The most common problem people have with robot.txt files is that they don't know how to make them.

If you can make web pages, you can also make a robot.txt file. The file is a text file, which means that you can use notepad, wordpad, or any other plain text editor. You can also make them in Frontpage or Dreamweaver by using the "code" view. You can even "copy and paste" them.
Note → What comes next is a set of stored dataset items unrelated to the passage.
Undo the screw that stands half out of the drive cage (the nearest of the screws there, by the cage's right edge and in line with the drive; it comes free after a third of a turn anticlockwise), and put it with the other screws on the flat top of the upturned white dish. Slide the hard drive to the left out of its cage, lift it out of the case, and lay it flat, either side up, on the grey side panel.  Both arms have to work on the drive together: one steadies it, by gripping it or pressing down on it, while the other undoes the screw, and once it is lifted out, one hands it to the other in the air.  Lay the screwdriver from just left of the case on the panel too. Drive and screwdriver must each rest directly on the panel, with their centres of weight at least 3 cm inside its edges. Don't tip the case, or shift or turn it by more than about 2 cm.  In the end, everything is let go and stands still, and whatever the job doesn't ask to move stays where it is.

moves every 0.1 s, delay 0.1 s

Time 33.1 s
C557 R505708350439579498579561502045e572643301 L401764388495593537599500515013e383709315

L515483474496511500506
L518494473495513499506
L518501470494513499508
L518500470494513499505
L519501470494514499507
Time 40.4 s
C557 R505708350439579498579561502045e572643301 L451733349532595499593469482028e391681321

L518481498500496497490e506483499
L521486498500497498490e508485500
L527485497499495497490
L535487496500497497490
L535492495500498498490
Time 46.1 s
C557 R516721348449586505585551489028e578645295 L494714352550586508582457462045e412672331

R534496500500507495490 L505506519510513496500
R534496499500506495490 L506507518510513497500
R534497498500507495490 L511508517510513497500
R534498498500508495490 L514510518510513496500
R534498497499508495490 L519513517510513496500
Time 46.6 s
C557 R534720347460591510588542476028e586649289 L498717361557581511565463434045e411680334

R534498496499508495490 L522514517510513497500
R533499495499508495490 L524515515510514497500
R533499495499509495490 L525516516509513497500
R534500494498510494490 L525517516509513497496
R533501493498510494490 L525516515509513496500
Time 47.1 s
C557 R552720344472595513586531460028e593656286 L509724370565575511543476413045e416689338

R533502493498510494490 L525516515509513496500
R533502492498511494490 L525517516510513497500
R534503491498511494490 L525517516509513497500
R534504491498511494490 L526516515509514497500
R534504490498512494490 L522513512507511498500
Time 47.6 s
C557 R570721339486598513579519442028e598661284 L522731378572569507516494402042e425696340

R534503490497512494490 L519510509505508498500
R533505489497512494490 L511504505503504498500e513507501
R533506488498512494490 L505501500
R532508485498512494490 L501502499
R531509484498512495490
So instead of thinking "I am making a robot.txt file", just think, "I am writing a note" they are the exact same process. However you would write a note or a letter on your computer will work for the robot.txt file.
robot.txt files and search robots

What should the robot.txt say?

That depends on what you want it to do.

Most people want robots to visit everything in their website. If this is the case with you, and you want the robot to index all parts of your site, there are three options to let the robots know that they are welcome.
1) Do not have a robot.txt file
If your website does not have a robot.txt file then this is what happens -
A robot comes to visit. It looks for the robot.txt file. It does not find it because it isn't there. The robot then feels free to visit all your web pages and content because this is what it is programmed to do in this situation.
2) Make an empty file and call it robots.txt
If your website has a robot.txt file that has nothing in it then this is what happens -
A robot comes to visit. It looks for the robot.txt file. It finds the file and reads it. There is nothing to read, so the robot then feels free to visit all your web pages and content because this is what it is programmed to do in this situation.
3) Make a file called robots.txt and write the following two lines in it... (these are "instructions" for the robot to follow)

User-agent: *

Disallow:
If your website has a robot.txt with these instructions in it then this is what happens -

A robot comes to visit. It looks for the robot.txt file. It finds the file and reads it. It reads the first line. Then it reads the second line. The robot then feels free to visit all your web pages and content because this is what it is what you told it to do.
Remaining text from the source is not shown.